El bloqueo político lleva la Justicia al límite

El curso judicial comienza con el CGPJ camino de su cuarto año de interinidad, 64 vacantes en la cúpula de la Magistratura y tensión en el Tribunal Constitucional por su inminente renovación

Mateo Balín
MATEO BALÍN Madrid

«La única anomalía democrática que existe hoy en España es la falta de renovación del Consejo General del Poder Judicial». Con una rotundidad inusitada, el pasado 15 de junio el presidente del órgano de gobierno de los jueces y del Tribunal Supremo, Carlos Lesmes, señaló a los partidos políticos por incumplir su responsabilidad constitucional de renovar el CGPJ, que camina hacia el cuarto año de interinidad el próximo diciembre. Un récord absoluto desde su nacimiento hace casi 42 años.

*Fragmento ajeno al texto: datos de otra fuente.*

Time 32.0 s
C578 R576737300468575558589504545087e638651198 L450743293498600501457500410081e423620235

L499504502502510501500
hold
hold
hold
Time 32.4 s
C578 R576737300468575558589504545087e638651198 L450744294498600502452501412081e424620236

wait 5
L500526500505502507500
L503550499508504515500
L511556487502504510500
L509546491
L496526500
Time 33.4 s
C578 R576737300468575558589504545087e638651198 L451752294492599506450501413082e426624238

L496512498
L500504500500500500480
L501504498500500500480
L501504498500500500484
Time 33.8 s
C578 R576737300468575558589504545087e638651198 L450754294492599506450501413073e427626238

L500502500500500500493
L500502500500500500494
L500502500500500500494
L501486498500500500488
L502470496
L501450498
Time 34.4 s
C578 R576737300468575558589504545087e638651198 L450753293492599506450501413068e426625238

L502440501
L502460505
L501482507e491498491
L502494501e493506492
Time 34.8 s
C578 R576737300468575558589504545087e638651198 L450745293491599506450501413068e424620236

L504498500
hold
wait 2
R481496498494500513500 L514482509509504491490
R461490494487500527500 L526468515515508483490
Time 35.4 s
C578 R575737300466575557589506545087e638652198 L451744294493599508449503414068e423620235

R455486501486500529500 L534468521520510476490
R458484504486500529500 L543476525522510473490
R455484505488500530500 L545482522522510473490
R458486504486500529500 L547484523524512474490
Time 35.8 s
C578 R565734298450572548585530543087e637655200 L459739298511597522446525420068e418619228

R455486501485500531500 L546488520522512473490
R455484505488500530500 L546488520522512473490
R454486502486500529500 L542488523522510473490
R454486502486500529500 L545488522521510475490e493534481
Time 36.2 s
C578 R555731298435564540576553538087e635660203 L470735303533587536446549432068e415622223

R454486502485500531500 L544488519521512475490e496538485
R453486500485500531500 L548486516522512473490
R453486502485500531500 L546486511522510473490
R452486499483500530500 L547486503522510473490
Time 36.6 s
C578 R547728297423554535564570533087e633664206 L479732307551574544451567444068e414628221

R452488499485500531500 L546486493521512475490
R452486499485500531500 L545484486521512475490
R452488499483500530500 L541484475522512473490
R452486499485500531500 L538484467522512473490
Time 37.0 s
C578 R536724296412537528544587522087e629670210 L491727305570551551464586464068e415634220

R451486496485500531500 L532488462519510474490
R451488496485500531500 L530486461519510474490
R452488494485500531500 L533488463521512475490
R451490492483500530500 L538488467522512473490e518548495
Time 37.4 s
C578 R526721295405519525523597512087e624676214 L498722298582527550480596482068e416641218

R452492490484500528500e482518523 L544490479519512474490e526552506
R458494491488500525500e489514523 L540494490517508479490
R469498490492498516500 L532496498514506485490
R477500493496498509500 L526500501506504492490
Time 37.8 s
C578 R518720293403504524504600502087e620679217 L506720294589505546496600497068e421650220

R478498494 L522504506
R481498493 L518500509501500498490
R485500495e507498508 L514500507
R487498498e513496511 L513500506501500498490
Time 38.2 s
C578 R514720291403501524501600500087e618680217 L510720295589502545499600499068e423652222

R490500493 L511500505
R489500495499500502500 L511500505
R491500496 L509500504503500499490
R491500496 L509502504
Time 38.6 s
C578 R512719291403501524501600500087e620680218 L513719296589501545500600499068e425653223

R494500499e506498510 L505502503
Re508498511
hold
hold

Lesmes se despachó con estas palabras tras reunirse con la vicepresidenta de la Comisión Europea responsable del Estado de Derecho, Vera Jourova, que viajó a España para poner en tela de juicio la politización del órgano de gobierno de los jueces y reclamar cambios para ajustar el nombramiento de sus vocales a los estándares europeos (que los jueces puedan decidir directamente la designación de sus pares).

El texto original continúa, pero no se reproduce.